More than once, I’ve referenced the time I got to ask Kathryn Stockett about deciding to let her book, The Help, be turned into a film. I wrote about it during my time with student media. In my post about Lani Sarem at the Agile Writers Conference this year, I mentioned that same conversation. I even brought it up during my interview on the amazing A Handbook for Handbook for Mortals podcast.
It should be obvious that what Stockett said at the 2014 Savannah Film Festival really stuck with me. Her talk was something I hadn’t really known was going to happen, so I hadn’t planned for. At the last minute, someone said we needed someone from student media to go and write about it, so I did. The question I came up with: “I’m someone who doesn’t want my writing to ever be adapted into film. As someone who did decide to let her book become a movie, can you explain what went into making that decision?”

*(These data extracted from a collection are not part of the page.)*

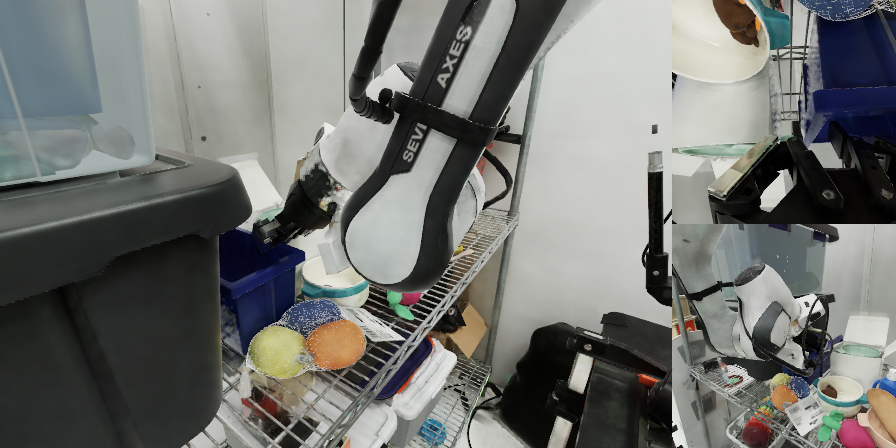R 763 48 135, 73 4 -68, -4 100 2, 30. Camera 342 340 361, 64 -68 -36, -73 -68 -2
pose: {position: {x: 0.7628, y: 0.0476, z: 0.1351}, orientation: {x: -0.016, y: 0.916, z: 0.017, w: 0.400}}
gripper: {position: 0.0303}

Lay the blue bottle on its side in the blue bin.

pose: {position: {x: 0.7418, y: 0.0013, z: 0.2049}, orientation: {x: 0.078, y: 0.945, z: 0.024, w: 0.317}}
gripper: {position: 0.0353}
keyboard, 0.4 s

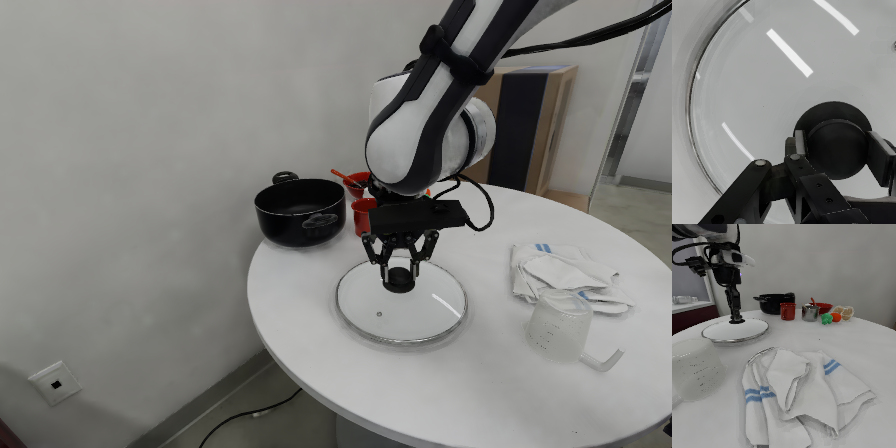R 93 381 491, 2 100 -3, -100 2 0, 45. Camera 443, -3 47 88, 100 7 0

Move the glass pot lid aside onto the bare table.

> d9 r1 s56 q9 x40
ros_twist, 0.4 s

I really wish I knew where my original notes from that conversation were.
The legal pad I found does not contain those notes. It does, however, contain something just as good: something else I wrote around that time when Stockett’s words were fresh in my mind. There are certain phrases that, upon reading them, I recall being direct quotes. However, I didn’t use any quotation marks in my notes. And judging by the incomplete last line β “And if you get it” β I never finished writing whatever this is. It could have been a class exercise. It could have been a draft for a blog post I never got around to finishing.
Whatever the reason behind writing it, it contains what I took to heart from Stockett. I asked her for insight into why β besides money β an author would consider selling the film rights to their book. At the time, I was vehemently against ever having any of my writing adapted. While I’m still not entirely in favor of the idea, I do know that, if the option ever comes before me, I’ll revisit this scribbled page of notes.

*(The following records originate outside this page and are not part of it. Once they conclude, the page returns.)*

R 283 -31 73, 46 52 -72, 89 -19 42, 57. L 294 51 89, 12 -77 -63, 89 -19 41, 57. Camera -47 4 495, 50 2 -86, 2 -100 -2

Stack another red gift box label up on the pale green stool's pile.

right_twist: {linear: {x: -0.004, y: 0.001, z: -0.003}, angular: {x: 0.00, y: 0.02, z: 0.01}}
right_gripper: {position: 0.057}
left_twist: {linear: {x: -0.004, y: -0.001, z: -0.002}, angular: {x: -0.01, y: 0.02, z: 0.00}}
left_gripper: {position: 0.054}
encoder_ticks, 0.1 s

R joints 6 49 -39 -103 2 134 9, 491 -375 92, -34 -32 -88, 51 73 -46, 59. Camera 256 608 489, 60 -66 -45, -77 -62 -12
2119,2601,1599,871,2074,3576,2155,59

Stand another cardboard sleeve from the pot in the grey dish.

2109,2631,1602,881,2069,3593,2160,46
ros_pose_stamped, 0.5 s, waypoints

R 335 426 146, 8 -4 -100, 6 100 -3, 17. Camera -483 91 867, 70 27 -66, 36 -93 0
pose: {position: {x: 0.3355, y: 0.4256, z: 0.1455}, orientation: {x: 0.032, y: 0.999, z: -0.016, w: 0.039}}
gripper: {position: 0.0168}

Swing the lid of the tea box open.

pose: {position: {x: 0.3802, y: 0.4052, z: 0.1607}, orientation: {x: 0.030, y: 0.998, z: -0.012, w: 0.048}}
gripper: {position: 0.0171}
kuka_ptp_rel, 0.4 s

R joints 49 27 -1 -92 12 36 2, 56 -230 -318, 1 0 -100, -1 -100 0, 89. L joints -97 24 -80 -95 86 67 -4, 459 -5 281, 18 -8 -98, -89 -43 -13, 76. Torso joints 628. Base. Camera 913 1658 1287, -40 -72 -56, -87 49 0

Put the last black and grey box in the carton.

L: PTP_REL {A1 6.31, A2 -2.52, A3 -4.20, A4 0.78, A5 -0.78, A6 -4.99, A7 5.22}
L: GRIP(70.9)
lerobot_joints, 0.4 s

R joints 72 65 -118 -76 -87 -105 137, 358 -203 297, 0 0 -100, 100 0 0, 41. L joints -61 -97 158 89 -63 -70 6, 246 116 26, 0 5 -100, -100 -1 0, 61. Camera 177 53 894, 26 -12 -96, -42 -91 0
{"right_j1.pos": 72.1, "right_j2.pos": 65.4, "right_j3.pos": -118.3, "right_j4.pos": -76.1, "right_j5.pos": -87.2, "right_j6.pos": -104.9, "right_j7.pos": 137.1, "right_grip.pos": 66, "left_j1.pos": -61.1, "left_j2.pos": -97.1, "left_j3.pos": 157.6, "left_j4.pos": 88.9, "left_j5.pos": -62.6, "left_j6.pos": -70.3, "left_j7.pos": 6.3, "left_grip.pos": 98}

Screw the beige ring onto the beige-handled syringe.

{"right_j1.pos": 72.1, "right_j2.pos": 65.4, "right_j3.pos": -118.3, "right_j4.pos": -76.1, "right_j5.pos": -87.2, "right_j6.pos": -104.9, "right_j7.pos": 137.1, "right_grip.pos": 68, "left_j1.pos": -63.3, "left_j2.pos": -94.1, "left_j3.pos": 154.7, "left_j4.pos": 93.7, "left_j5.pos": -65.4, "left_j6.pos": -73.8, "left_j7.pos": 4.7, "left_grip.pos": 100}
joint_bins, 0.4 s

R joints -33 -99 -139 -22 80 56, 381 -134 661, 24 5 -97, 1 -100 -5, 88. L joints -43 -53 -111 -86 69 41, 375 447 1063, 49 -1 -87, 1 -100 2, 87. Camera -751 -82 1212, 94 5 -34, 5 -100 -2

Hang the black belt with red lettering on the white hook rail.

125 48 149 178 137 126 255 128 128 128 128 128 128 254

From my notes about Kathryn Stockett:
Kathryn Stockett visited for the Savannah Film Festival and I was able to participate in her discussion panel. When Q&A opened for the students, I said I had no intention of letting my fiction be turned into movies, so how did she make her decision?
Right away, she asked why not. Was I afraid to let go of my work? Yes. That was exactly it.

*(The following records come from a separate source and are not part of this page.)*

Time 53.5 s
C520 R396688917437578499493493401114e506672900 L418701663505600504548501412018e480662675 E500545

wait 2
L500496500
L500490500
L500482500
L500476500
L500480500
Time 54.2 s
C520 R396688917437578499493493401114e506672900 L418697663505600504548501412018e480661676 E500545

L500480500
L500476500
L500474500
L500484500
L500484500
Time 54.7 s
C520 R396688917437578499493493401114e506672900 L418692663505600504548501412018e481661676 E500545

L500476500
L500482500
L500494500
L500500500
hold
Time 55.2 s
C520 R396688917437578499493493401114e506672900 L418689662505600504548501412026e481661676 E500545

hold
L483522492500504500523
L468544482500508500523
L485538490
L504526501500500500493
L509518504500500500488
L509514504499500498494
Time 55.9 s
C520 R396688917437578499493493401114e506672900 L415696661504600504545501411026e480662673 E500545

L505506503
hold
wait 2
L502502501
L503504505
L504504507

She said you can’t say no if someone wants the film rights to your book. But it was all about getting your work into the right hands. Find someone who cares about the story and wants to protect it.
The author’s job is to write a book. As she said, if you’re not a screenwriter, don’t write a screenplay. Write the book, cut the cord, and find the right hands to put it in. She said the best you can do is outline the key elements of your story and tell the screenwriters/producers that they have to hit on these points. From there, you can kind of negotiate some things like actors or certain scenes you don’t want out.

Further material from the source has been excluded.